How to trace the agent execution?

import langchain
langchain.debug = True
Or use LangSmith

Defining an agent with tool calling, and the concept of scratchpad

Define an agent with 1/ a user input, 2/ a component for formatting intermediate steps (agent action, tool output pairs) (format_to_openai_tool_messages: convert (AgentAction, tool output) tuples into FunctionMessages), and 3/ a component for converting the output message into an agent action/agent finish:

# x is the response from LLM 
agent = (
        {
            "input": lambda x: x["input"],
            "agent_scratchpad": lambda x: format_to_openai_tool_messages(
                x["intermediate_steps"]
            ),
             "chat_history": lambda x: x["chat_history"],
        }
        | prompt
        | llm_with_tools
        | OpenAIToolsAgentOutputParser()
    )

OpenAIToolsAgentOutputParser used with OpenAI models, as it relies on the specific tool_calls parameter from OpenAI to convey what tools to use.

How to support streaming the LLM's output?
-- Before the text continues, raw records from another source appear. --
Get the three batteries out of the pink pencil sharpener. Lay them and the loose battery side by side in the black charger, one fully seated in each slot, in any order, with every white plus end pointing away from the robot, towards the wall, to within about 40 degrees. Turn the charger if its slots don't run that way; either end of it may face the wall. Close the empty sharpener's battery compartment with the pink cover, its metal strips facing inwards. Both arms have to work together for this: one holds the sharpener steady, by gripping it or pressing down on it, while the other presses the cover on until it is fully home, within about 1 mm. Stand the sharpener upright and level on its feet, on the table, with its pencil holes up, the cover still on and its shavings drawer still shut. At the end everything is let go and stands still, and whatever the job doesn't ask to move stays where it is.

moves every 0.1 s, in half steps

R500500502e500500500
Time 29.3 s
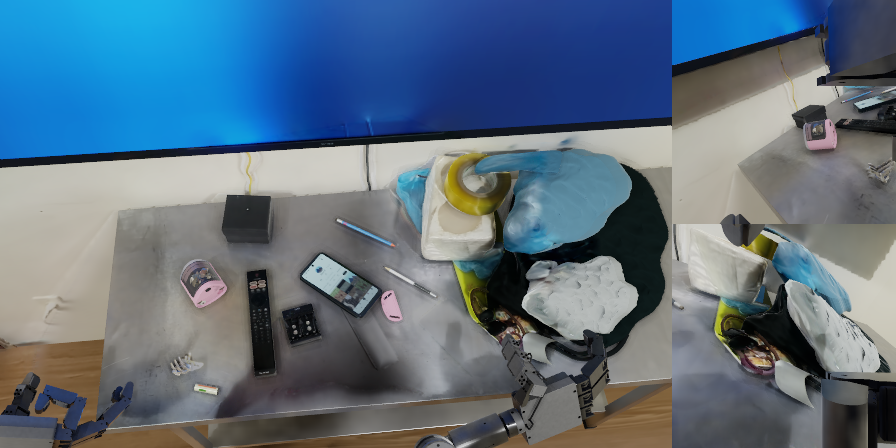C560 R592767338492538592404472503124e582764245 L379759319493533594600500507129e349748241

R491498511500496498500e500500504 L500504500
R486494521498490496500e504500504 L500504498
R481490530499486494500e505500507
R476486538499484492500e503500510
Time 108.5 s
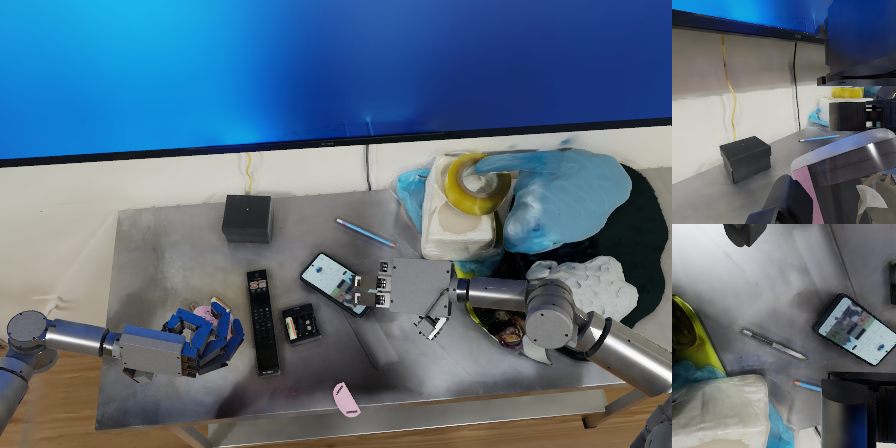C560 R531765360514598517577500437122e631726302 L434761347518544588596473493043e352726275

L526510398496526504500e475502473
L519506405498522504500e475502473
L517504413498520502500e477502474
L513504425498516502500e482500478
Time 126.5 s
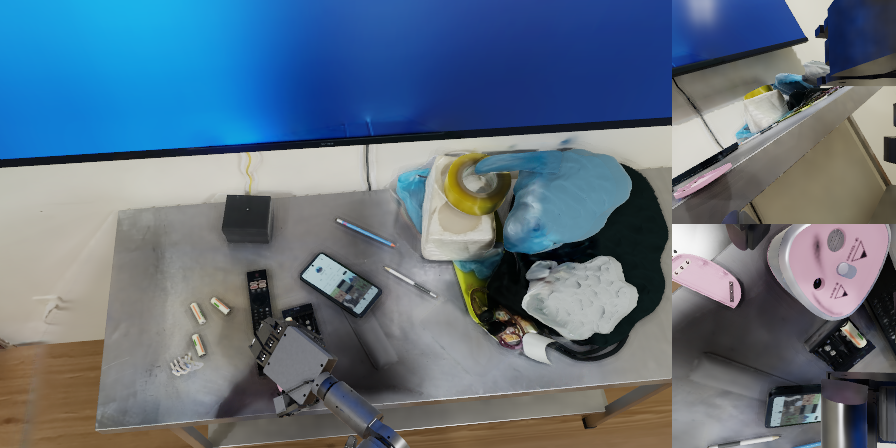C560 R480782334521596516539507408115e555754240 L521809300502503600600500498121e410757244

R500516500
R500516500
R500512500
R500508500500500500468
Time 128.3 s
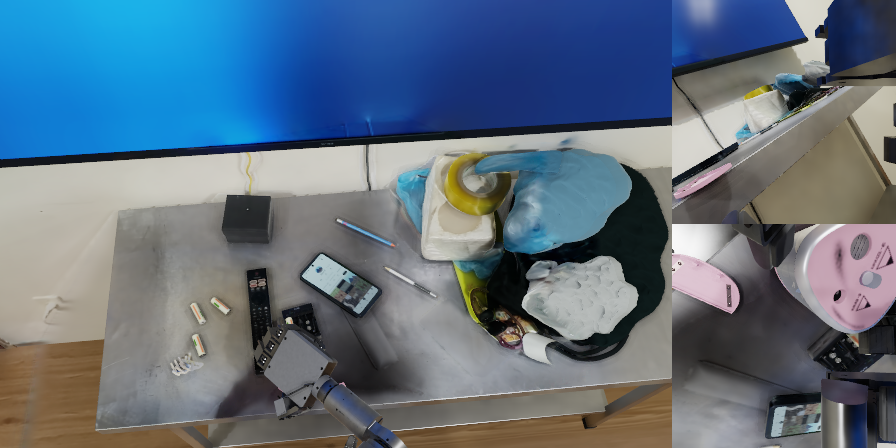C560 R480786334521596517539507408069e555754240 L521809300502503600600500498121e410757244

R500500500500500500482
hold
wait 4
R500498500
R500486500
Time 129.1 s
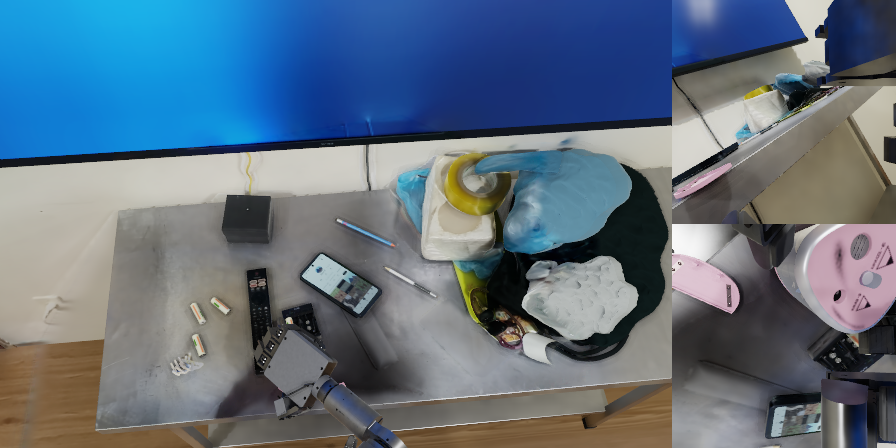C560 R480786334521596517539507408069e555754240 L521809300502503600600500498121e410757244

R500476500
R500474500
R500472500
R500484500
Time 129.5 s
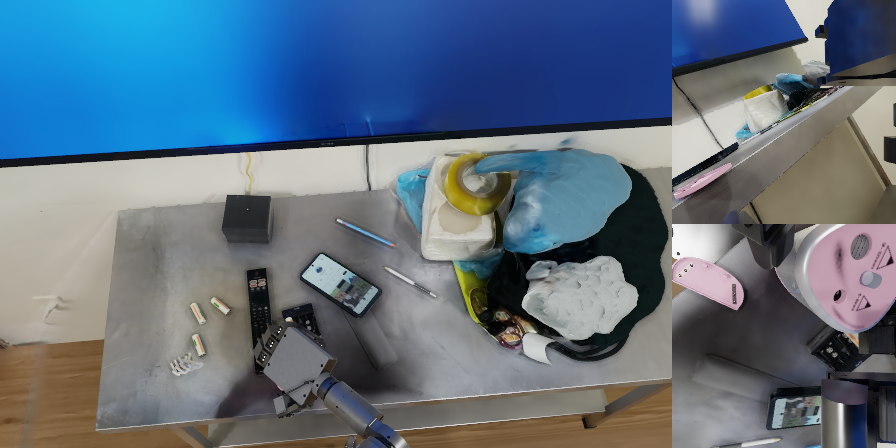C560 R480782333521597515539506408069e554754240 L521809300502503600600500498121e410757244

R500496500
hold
LangChain streaming is needed to make the app more responsive for end-users. All Runnable objects implement a sync method called stream and an async variant called astream. They cut output into chunks and yield them. Recall yield is a generator of data and acts as return. The main demo code is web_server_wt_streaming with the client_stream.py

Example of Intended Model

to be done

Example of Supports Multi-Input Tools

to be done

Use a vector store to keep the list of agent and description

As we cannot put the description of all the tools in the prompt (because of context length issues) so instead we dynamically select the N tools we do want to consider using, at run time. See the code in agent_wt_tool_retrieval.py.

LangChain Expression Language (LCEL)

LCEL supports streaming the LLM results, use async communication, run in parallel, retries and fallbacks, access intermediate results.